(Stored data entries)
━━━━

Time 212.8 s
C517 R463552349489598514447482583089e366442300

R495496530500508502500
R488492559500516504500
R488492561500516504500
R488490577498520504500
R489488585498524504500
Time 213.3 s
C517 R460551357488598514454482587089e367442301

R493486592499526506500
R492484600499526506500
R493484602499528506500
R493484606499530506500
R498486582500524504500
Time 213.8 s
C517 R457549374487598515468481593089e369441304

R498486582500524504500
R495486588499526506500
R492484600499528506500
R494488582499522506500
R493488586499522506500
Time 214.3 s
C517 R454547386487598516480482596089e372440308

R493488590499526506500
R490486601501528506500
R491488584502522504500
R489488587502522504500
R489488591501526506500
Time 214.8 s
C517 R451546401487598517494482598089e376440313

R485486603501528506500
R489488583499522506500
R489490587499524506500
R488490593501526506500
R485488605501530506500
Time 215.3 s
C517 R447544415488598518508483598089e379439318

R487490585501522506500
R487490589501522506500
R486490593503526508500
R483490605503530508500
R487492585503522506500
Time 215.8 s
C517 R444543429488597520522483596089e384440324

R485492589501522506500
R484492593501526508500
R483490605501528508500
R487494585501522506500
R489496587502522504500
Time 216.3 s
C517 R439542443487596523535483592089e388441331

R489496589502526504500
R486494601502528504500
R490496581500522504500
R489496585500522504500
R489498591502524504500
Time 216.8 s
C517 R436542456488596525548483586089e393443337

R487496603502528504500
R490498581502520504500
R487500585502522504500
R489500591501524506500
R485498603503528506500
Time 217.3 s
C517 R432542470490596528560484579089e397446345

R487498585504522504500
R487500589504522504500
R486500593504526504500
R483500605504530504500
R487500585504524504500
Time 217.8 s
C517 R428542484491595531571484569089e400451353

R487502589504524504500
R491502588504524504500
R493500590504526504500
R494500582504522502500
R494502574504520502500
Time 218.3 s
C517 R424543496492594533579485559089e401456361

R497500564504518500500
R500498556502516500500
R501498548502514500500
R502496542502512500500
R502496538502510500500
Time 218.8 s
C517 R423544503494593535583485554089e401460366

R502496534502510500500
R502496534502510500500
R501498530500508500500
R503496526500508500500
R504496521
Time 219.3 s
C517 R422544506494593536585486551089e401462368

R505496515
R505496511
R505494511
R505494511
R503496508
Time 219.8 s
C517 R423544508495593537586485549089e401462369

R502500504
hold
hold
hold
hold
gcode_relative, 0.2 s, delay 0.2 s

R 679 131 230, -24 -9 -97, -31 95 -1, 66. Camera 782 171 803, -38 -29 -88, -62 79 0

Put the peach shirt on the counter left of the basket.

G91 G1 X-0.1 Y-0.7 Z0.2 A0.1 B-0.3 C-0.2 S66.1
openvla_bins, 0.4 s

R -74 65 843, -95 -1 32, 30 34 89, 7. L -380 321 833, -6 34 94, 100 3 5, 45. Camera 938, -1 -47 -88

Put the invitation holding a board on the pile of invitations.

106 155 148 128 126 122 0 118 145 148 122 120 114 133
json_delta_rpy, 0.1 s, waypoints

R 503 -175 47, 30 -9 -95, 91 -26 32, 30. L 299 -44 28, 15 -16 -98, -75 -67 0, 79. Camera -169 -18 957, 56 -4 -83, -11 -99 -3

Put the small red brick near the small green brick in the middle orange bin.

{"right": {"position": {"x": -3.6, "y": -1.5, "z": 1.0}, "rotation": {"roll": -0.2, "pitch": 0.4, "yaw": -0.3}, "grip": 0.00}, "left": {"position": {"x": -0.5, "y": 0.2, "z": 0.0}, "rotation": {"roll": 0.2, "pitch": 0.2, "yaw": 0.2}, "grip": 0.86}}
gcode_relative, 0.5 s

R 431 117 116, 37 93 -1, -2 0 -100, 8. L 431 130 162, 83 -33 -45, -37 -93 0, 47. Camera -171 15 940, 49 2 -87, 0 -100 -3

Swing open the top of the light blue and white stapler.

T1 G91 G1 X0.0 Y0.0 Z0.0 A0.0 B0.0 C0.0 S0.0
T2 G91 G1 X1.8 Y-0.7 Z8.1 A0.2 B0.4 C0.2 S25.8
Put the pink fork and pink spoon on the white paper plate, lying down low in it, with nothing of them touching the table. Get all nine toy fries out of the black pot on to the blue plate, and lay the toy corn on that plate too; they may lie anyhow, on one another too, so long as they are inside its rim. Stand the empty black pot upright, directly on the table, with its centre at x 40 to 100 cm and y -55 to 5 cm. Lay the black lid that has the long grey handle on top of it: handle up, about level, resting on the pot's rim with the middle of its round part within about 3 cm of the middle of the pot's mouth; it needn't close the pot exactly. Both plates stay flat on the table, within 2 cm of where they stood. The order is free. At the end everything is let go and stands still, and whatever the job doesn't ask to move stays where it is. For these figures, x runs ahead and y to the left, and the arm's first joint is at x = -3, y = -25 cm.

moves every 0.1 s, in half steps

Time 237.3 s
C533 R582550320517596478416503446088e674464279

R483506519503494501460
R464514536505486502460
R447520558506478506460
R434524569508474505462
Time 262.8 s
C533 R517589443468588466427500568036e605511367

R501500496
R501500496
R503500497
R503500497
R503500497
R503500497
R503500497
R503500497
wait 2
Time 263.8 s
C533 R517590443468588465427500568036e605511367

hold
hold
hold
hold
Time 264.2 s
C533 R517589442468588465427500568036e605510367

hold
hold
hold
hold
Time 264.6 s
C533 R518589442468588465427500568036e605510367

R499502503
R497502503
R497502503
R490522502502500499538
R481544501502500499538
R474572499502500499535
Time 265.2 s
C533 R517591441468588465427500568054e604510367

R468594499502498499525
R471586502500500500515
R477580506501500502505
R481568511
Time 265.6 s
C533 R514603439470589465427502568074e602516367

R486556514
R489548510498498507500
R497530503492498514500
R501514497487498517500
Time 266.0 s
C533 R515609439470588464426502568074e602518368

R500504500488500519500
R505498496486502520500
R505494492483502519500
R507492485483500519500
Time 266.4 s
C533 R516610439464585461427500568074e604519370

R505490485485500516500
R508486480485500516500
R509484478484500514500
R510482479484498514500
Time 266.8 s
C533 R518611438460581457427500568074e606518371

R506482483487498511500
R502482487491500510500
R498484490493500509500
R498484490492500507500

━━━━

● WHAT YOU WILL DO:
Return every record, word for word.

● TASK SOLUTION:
Time 212.8 s
C517 R463552349489598514447482583089e366442300

R495496530500508502500
R488492559500516504500
R488492561500516504500
R488490577498520504500
R489488585498524504500
Time 213.3 s
C517 R460551357488598514454482587089e367442301

R493486592499526506500
R492484600499526506500
R493484602499528506500
R493484606499530506500
R498486582500524504500
Time 213.8 s
C517 R457549374487598515468481593089e369441304

R498486582500524504500
R495486588499526506500
R492484600499528506500
R494488582499522506500
R493488586499522506500
Time 214.3 s
C517 R454547386487598516480482596089e372440308

R493488590499526506500
R490486601501528506500
R491488584502522504500
R489488587502522504500
R489488591501526506500
Time 214.8 s
C517 R451546401487598517494482598089e376440313

R485486603501528506500
R489488583499522506500
R489490587499524506500
R488490593501526506500
R485488605501530506500
Time 215.3 s
C517 R447544415488598518508483598089e379439318

R487490585501522506500
R487490589501522506500
R486490593503526508500
R483490605503530508500
R487492585503522506500
Time 215.8 s
C517 R444543429488597520522483596089e384440324

R485492589501522506500
R484492593501526508500
R483490605501528508500
R487494585501522506500
R489496587502522504500
Time 216.3 s
C517 R439542443487596523535483592089e388441331

R489496589502526504500
R486494601502528504500
R490496581500522504500
R489496585500522504500
R489498591502524504500
Time 216.8 s
C517 R436542456488596525548483586089e393443337

R487496603502528504500
R490498581502520504500
R487500585502522504500
R489500591501524506500
R485498603503528506500
Time 217.3 s
C517 R432542470490596528560484579089e397446345

R487498585504522504500
R487500589504522504500
R486500593504526504500
R483500605504530504500
R487500585504524504500
Time 217.8 s
C517 R428542484491595531571484569089e400451353

R487502589504524504500
R491502588504524504500
R493500590504526504500
R494500582504522502500
R494502574504520502500
Time 218.3 s
C517 R424543496492594533579485559089e401456361

R497500564504518500500
R500498556502516500500
R501498548502514500500
R502496542502512500500
R502496538502510500500
Time 218.8 s
C517 R423544503494593535583485554089e401460366

R502496534502510500500
R502496534502510500500
R501498530500508500500
R503496526500508500500
R504496521
Time 219.3 s
C517 R422544506494593536585486551089e401462368

R505496515
R505496511
R505494511
R505494511
R503496508
Time 219.8 s
C517 R423544508495593537586485549089e401462369

R502500504
hold
hold
hold
hold
gcode_relative, 0.2 s, delay 0.2 s

R 679 131 230, -24 -9 -97, -31 95 -1, 66. Camera 782 171 803, -38 -29 -88, -62 79 0

Put the peach shirt on the counter left of the basket.

G91 G1 X-0.1 Y-0.7 Z0.2 A0.1 B-0.3 C-0.2 S66.1
openvla_bins, 0.4 s

R -74 65 843, -95 -1 32, 30 34 89, 7. L -380 321 833, -6 34 94, 100 3 5, 45. Camera 938, -1 -47 -88

Put the invitation holding a board on the pile of invitations.

106 155 148 128 126 122 0 118 145 148 122 120 114 133
json_delta_rpy, 0.1 s, waypoints

R 503 -175 47, 30 -9 -95, 91 -26 32, 30. L 299 -44 28, 15 -16 -98, -75 -67 0, 79. Camera -169 -18 957, 56 -4 -83, -11 -99 -3

Put the small red brick near the small green brick in the middle orange bin.

{"right": {"position": {"x": -3.6, "y": -1.5, "z": 1.0}, "rotation": {"roll": -0.2, "pitch": 0.4, "yaw": -0.3}, "grip": 0.00}, "left": {"position": {"x": -0.5, "y": 0.2, "z": 0.0}, "rotation": {"roll": 0.2, "pitch": 0.2, "yaw": 0.2}, "grip": 0.86}}
gcode_relative, 0.5 s

R 431 117 116, 37 93 -1, -2 0 -100, 8. L 431 130 162, 83 -33 -45, -37 -93 0, 47. Camera -171 15 940, 49 2 -87, 0 -100 -3

Swing open the top of the light blue and white stapler.

T1 G91 G1 X0.0 Y0.0 Z0.0 A0.0 B0.0 C0.0 S0.0
T2 G91 G1 X1.8 Y-0.7 Z8.1 A0.2 B0.4 C0.2 S25.8
Put the pink fork and pink spoon on the white paper plate, lying down low in it, with nothing of them touching the table. Get all nine toy fries out of the black pot on to the blue plate, and lay the toy corn on that plate too; they may lie anyhow, on one another too, so long as they are inside its rim. Stand the empty black pot upright, directly on the table, with its centre at x 40 to 100 cm and y -55 to 5 cm. Lay the black lid that has the long grey handle on top of it: handle up, about level, resting on the pot's rim with the middle of its round part within about 3 cm of the middle of the pot's mouth; it needn't close the pot exactly. Both plates stay flat on the table, within 2 cm of where they stood. The order is free. At the end everything is let go and stands still, and whatever the job doesn't ask to move stays where it is. For these figures, x runs ahead and y to the left, and the arm's first joint is at x = -3, y = -25 cm.

moves every 0.1 s, in half steps

Time 237.3 s
C533 R582550320517596478416503446088e674464279

R483506519503494501460
R464514536505486502460
R447520558506478506460
R434524569508474505462
Time 262.8 s
C533 R517589443468588466427500568036e605511367

R501500496
R501500496
R503500497
R503500497
R503500497
R503500497
R503500497
R503500497
wait 2
Time 263.8 s
C533 R517590443468588465427500568036e605511367

hold
hold
hold
hold
Time 264.2 s
C533 R517589442468588465427500568036e605510367

hold
hold
hold
hold
Time 264.6 s
C533 R518589442468588465427500568036e605510367

R499502503
R497502503
R497502503
R490522502502500499538
R481544501502500499538
R474572499502500499535
Time 265.2 s
C533 R517591441468588465427500568054e604510367

R468594499502498499525
R471586502500500500515
R477580506501500502505
R481568511
Time 265.6 s
C533 R514603439470589465427502568074e602516367

R486556514
R489548510498498507500
R497530503492498514500
R501514497487498517500
Time 266.0 s
C533 R515609439470588464426502568074e602518368

R500504500488500519500
R505498496486502520500
R505494492483502519500
R507492485483500519500
Time 266.4 s
C533 R516610439464585461427500568074e604519370

R505490485485500516500
R508486480485500516500
R509484478484500514500
R510482479484498514500
Time 266.8 s
C533 R518611438460581457427500568074e606518371

R506482483487498511500
R502482487491500510500
R498484490493500509500
R498484490492500507500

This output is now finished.